Bisphosphonates (Includes Zometa) ↔ Asthma

Moderate Potential Hazard, Moderate plausibility

Applies to: Asthma

There have been reports of bronchoconstriction in aspirin-sensitive patients receiving bisphosphonates. Use of these agents in asthmatic and in aspirin-sensitive patients should be used with caution.

Zometa (zoledronic acid) drug Interactions

There are 171 drug interactions with Zometa (zoledronic acid)

Drug Interaction Classification

The classifications below are a general guideline only. It is difficult to determine the relevance of a particular drug interaction to any individual given the large number of variables.
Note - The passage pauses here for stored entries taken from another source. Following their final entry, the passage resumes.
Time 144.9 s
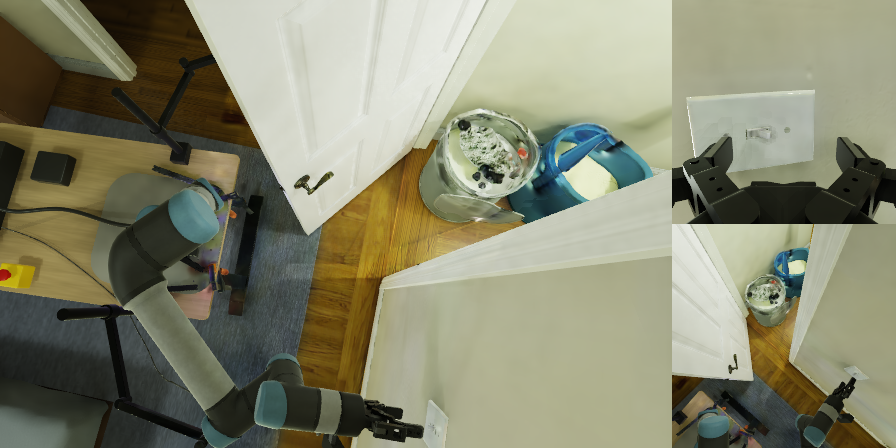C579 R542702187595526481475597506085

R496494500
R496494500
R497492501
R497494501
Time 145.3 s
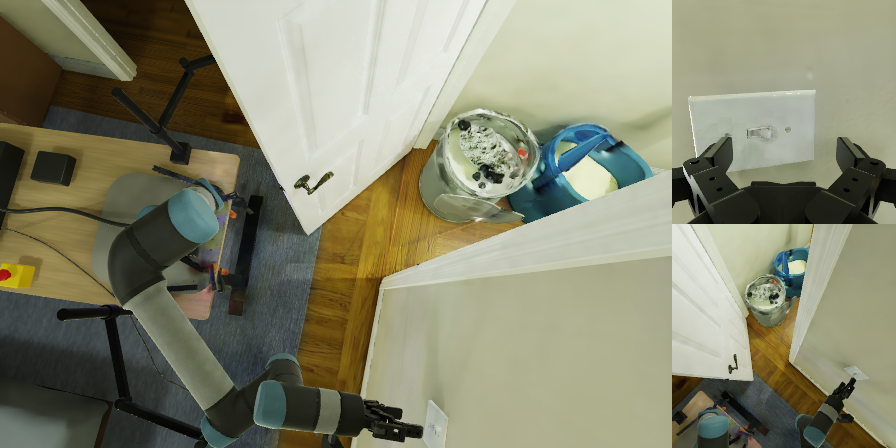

Major Highly clinically significant. Avoid combinations; the risk of the interaction outweighs the benefit.
Moderate Moderately clinically significant. Usually avoid combinations; use it only under special circumstances.
Minor Minimally clinically significant. Minimize risk; assess risk and consider an alternative drug, take steps to circumvent the interaction risk and/or institute a monitoring plan.

Do not stop taking any medications without consulting your healthcare provider.